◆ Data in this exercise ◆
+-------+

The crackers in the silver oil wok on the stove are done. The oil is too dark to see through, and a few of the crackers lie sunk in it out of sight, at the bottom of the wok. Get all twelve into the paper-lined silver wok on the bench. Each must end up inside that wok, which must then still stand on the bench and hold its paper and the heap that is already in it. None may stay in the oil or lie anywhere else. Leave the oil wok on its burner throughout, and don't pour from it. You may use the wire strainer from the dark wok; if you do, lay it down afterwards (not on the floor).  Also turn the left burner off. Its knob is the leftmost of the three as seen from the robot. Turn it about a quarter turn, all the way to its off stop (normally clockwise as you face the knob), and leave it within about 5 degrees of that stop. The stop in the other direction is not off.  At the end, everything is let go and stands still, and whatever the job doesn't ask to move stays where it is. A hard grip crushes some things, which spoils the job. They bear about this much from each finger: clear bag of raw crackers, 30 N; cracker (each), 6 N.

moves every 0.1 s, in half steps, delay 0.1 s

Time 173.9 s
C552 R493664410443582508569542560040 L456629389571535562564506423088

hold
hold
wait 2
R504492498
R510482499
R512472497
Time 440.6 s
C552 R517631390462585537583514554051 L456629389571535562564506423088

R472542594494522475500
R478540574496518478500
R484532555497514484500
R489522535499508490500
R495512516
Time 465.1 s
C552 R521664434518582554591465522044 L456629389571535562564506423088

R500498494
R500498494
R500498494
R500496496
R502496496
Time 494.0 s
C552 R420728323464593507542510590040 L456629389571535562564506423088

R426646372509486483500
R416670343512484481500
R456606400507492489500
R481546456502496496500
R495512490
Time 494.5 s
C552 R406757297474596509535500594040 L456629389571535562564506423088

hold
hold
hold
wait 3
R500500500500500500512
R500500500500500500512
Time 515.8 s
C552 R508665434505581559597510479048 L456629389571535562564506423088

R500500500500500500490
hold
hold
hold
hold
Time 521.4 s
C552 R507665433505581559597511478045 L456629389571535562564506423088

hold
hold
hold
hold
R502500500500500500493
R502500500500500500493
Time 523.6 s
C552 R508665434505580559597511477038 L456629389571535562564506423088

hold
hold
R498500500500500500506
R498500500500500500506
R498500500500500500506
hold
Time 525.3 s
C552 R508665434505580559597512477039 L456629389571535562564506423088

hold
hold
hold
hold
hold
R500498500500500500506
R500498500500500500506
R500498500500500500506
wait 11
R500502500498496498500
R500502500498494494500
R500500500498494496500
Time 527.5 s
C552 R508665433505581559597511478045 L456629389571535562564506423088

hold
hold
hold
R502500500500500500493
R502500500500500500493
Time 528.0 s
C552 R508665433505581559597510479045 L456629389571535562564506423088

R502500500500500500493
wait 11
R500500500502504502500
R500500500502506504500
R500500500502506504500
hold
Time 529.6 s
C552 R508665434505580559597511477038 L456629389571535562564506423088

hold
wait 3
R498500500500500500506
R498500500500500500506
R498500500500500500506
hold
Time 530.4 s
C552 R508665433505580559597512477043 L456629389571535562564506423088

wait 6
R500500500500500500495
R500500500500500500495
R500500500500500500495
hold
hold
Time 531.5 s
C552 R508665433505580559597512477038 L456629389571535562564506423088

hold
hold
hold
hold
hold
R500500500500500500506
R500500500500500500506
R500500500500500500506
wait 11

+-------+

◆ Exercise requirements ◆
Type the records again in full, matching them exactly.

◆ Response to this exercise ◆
The crackers in the silver oil wok on the stove are done. The oil is too dark to see through, and a few of the crackers lie sunk in it out of sight, at the bottom of the wok. Get all twelve into the paper-lined silver wok on the bench. Each must end up inside that wok, which must then still stand on the bench and hold its paper and the heap that is already in it. None may stay in the oil or lie anywhere else. Leave the oil wok on its burner throughout, and don't pour from it. You may use the wire strainer from the dark wok; if you do, lay it down afterwards (not on the floor).  Also turn the left burner off. Its knob is the leftmost of the three as seen from the robot. Turn it about a quarter turn, all the way to its off stop (normally clockwise as you face the knob), and leave it within about 5 degrees of that stop. The stop in the other direction is not off.  At the end, everything is let go and stands still, and whatever the job doesn't ask to move stays where it is. A hard grip crushes some things, which spoils the job. They bear about this much from each finger: clear bag of raw crackers, 30 N; cracker (each), 6 N.

moves every 0.1 s, in half steps, delay 0.1 s

Time 173.9 s
C552 R493664410443582508569542560040 L456629389571535562564506423088

hold
hold
wait 2
R504492498
R510482499
R512472497
Time 440.6 s
C552 R517631390462585537583514554051 L456629389571535562564506423088

R472542594494522475500
R478540574496518478500
R484532555497514484500
R489522535499508490500
R495512516
Time 465.1 s
C552 R521664434518582554591465522044 L456629389571535562564506423088

R500498494
R500498494
R500498494
R500496496
R502496496
Time 494.0 s
C552 R420728323464593507542510590040 L456629389571535562564506423088

R426646372509486483500
R416670343512484481500
R456606400507492489500
R481546456502496496500
R495512490
Time 494.5 s
C552 R406757297474596509535500594040 L456629389571535562564506423088

hold
hold
hold
wait 3
R500500500500500500512
R500500500500500500512
Time 515.8 s
C552 R508665434505581559597510479048 L456629389571535562564506423088

R500500500500500500490
hold
hold
hold
hold
Time 521.4 s
C552 R507665433505581559597511478045 L456629389571535562564506423088

hold
hold
hold
hold
R502500500500500500493
R502500500500500500493
Time 523.6 s
C552 R508665434505580559597511477038 L456629389571535562564506423088

hold
hold
R498500500500500500506
R498500500500500500506
R498500500500500500506
hold
Time 525.3 s
C552 R508665434505580559597512477039 L456629389571535562564506423088

hold
hold
hold
hold
hold
R500498500500500500506
R500498500500500500506
R500498500500500500506
wait 11
R500502500498496498500
R500502500498494494500
R500500500498494496500
Time 527.5 s
C552 R508665433505581559597511478045 L456629389571535562564506423088

hold
hold
hold
R502500500500500500493
R502500500500500500493
Time 528.0 s
C552 R508665433505581559597510479045 L456629389571535562564506423088

R502500500500500500493
wait 11
R500500500502504502500
R500500500502506504500
R500500500502506504500
hold
Time 529.6 s
C552 R508665434505580559597511477038 L456629389571535562564506423088

hold
wait 3
R498500500500500500506
R498500500500500500506
R498500500500500500506
hold
Time 530.4 s
C552 R508665433505580559597512477043 L456629389571535562564506423088

wait 6
R500500500500500500495
R500500500500500500495
R500500500500500500495
hold
hold
Time 531.5 s
C552 R508665433505580559597512477038 L456629389571535562564506423088

hold
hold
hold
hold
hold
R500500500500500500506
R500500500500500500506
R500500500500500500506
wait 11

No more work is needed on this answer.